Heritage senior policy analyst Brenda Hafera, the report’s author, said Montpelier’s board was taken over after the 2017 debut of the estate’s “Mere Distinction of Colour” exhibits. The exhibits highlight slavery and racism, she said, but Madison’s life is discussed only during the house tour and a brief video in the visitor’s center.
In an email, Ms. Hafera criticized Montpelier for “instinctively resorting to the left’s talking point” that criticism of racial politics “is somehow proof of White supremacy.”
“Such an extreme response only draws more attention to the fact that the foundation is desperate to cover up their radical, anti-American history policies,” Ms. Hafera said.
Her report asserts that Mount Vernon offers reconstructed slave quarters, a house tour that mentions slavery and a memorial to the enslaved. It also presents Washington’s opposition to slavery and his decision to free his slaves when he died.
Matt Briney, vice president of media and communications at Mount Vernon, said he would not comment on the report’s interpretation of Montpelier and Monticello.
“I do think it very fairly represents Mount Vernon in that we have incorporated the story of slavery without losing sight of Washington’s service to country and the founding of the nation,” Mr. Briney said.
Some historians defended the increased focus on slavery at the presidential homes.
“It is not possible to exaggerate the importance of ideas about race and the dynamics of human slavery in trying to understand the worldviews of Jefferson, Madison and Washington,” said James Grossman, executive director of the American Historical Association.
Constitutional historian Kevin R.C. Gutzman, an author of biographies on Madison and Jefferson, warned against minimizing the progress of the three presidents in eliminating slavery.
He said Jefferson took public policy steps to ban slavery from Ohio, Indiana, Illinois, Michigan and Wisconsin.
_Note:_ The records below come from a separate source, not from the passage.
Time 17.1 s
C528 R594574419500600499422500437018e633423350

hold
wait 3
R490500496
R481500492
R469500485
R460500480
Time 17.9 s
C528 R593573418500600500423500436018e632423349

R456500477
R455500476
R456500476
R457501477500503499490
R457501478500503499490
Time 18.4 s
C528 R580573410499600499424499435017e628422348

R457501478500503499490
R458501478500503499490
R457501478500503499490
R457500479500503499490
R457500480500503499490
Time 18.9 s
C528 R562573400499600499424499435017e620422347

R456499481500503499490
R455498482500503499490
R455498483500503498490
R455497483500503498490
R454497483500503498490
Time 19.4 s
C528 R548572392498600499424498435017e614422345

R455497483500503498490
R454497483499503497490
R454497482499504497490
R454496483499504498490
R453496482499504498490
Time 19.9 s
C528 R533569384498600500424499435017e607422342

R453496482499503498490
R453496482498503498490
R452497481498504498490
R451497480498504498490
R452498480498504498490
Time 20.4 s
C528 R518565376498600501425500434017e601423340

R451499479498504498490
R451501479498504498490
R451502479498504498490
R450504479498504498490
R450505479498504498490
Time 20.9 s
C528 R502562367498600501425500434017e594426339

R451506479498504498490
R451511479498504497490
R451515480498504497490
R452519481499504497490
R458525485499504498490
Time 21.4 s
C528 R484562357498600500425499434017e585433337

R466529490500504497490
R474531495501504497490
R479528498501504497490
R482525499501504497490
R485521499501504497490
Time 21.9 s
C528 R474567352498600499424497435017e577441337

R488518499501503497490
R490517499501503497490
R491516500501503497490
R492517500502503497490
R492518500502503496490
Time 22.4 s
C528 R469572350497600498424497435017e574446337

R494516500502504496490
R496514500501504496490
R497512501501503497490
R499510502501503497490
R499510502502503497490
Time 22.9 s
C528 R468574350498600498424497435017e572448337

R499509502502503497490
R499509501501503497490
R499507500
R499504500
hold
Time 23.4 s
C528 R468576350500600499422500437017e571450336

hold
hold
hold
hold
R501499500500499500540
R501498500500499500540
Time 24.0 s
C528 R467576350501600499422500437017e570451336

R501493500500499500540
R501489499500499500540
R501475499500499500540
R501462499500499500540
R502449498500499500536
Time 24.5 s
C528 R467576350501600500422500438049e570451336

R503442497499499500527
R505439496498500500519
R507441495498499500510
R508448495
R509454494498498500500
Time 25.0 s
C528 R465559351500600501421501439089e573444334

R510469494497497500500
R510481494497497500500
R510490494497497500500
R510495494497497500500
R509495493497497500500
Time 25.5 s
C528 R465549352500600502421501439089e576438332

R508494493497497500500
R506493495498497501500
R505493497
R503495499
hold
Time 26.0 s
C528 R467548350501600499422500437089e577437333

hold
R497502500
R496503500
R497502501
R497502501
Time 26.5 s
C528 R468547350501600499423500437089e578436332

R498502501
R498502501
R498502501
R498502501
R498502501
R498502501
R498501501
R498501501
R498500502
Like Jefferson, Madison supported the abolitionist American Colonization Society.
The Western Connecticut State University professor added that Washington — who took longer to progress “from happy slave owner to opponent of the institution” — ultimately accepted Black men into the Continental Army and freed his slaves in his will.
Still, Mr. Gutzman sees a growing trend of historical sites exaggerating the Founding Fathers’ racial failings.
“I think any account of these men that omits that they were born into a society in which no one questioned slavery’s morality — and that they all came to attack it in ways that played strong roles in persuading Americans it was wrong — is inadequate,” Mr. Gutzman said.